Доктор как-то странно взмахнул рукой и взял изрядную понюшку…
— Мне кажется, что он нездоров, но матери я не решаюсь сказать… она так его любит! Мальчик слабенький, занятия его доконают, он кашляет, спит неспокойно…
— Да, да, верно! — пробормотал Брант, — Да что тут поделаешь! Нельзя пугать мать, но вам, милый юноша, я скажу откровенно: бедняжка Каролек не жилец.
— Что вы? — воскликнул Шарский. — Неужели он и впрямь так плох?
— Я давно его наблюдаю, — с показным хладнокровием продолжал доктор. — Отец у него умер от чахотки, две сестры скончались от этой же болезни… И у него чахотка.
— Но, может быть, что-то можно сделать, чем-то помочь, подобрать лекарства…
Доктор отрицательно покачал головой.
— Безнадежно, — молвил он, — безнадежно, болезнь смертельная, она не щадит назначенных ей жертв, мальчик обречен, будет ли он учиться или не будет, станем ли мы его пичкать лекарствами или предоставим все природе.
— О боже, и вы об этом говорите так спокойно!
— Ха, ха! — горько, сухо рассмеялся старик, хватая понюшку табаку, затем громко закашлялся, строя преуморительные гримасы. — Я свои слезы давно выплакал! Насмотрелся я на эти цветы, которые безвременно и роскошно расцветают и опадают, увянув и не принеся плодов, — в мире не счесть таких несозревших надежд, а наука…
— Для чего же тогда наука?
— Для того, чтобы мы вовремя осознавали свое бессилие, — спокойно ответил доктор.
— Но он такой юный!
— Тем хуже.
— И кажется, ему еще ничто особенно не угрожает.
— А вот вы же заметили опасность, пан студент, а вы не врач.
— Ах, несчастная мать! — с болью в голосе воскликнул Станислав. — Что она будет делать?
— Отправится вслед за ним! — промолвил Брант. — Таков удел человеческий.
— Но нельзя ли приостановить течение болезни, если удержать его от занятий?

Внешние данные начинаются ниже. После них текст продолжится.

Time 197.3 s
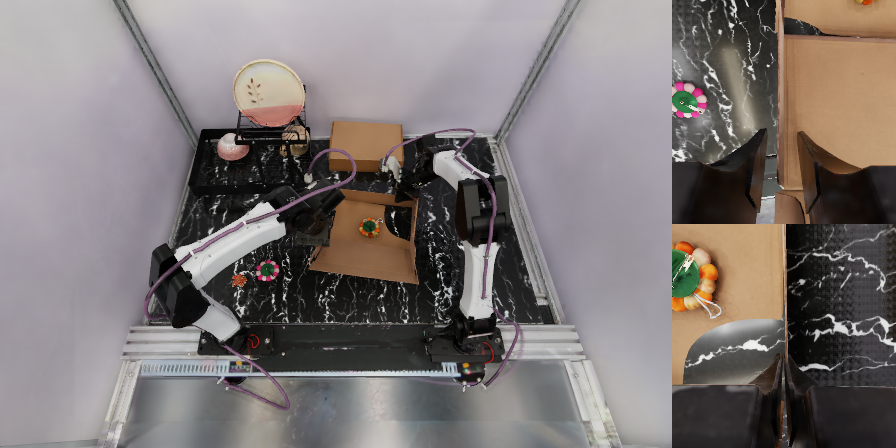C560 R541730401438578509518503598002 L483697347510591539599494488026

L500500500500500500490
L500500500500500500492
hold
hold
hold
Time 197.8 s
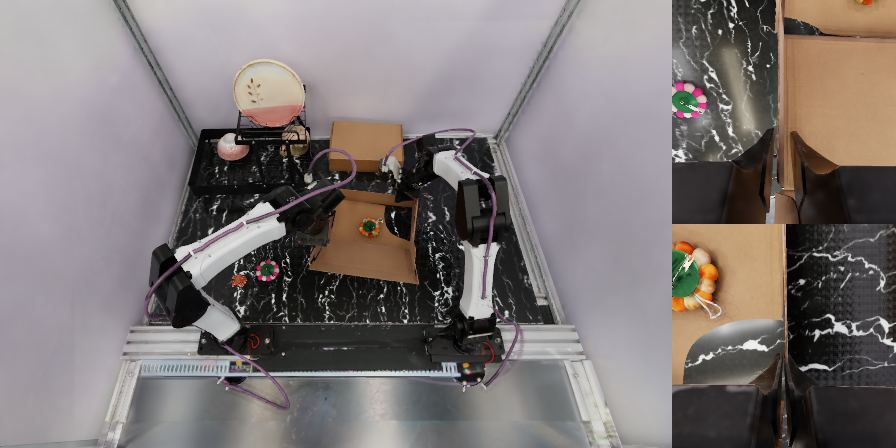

— О, есть тысячи возможностей, — горестно усмехаясь, возразил старик. — Например, повезти его в Йер[70], в Ниццу, на Сицилию, в южные края, прекратить занятия, замедлить ход жизни, чтобы притормозить развитие недуга, но вы сами посудите, можно ли говорить обо всех этих средствах человеку, у которого едва на кусок хлеба хватает? Можно ли отравить несчастной матери оставшиеся ей считанные минуты покоя, посеяв в ее душе сомнение? О, я не раз об этом думал и, если бы еще мог плакать, вероятно, плакал бы. Но чем это поможет? Что суждено, того не миновать!
Шарский стоял поникший, убитый.
Доктор посмотрел на него, пожал плечами и пробормотал что-то непонятное, но с видимым раздражением.
— Садитесь, пан студент, — сказал он, — и смотрите, не натворите глупостей, вы хоть и с усами, а вижу, что еще совсем зеленый, не проболтайтесь перед ними, не встревожьте, не показывайте виду, что знаете о приговоре врача, старайтесь быть веселым — это будет доброе дело.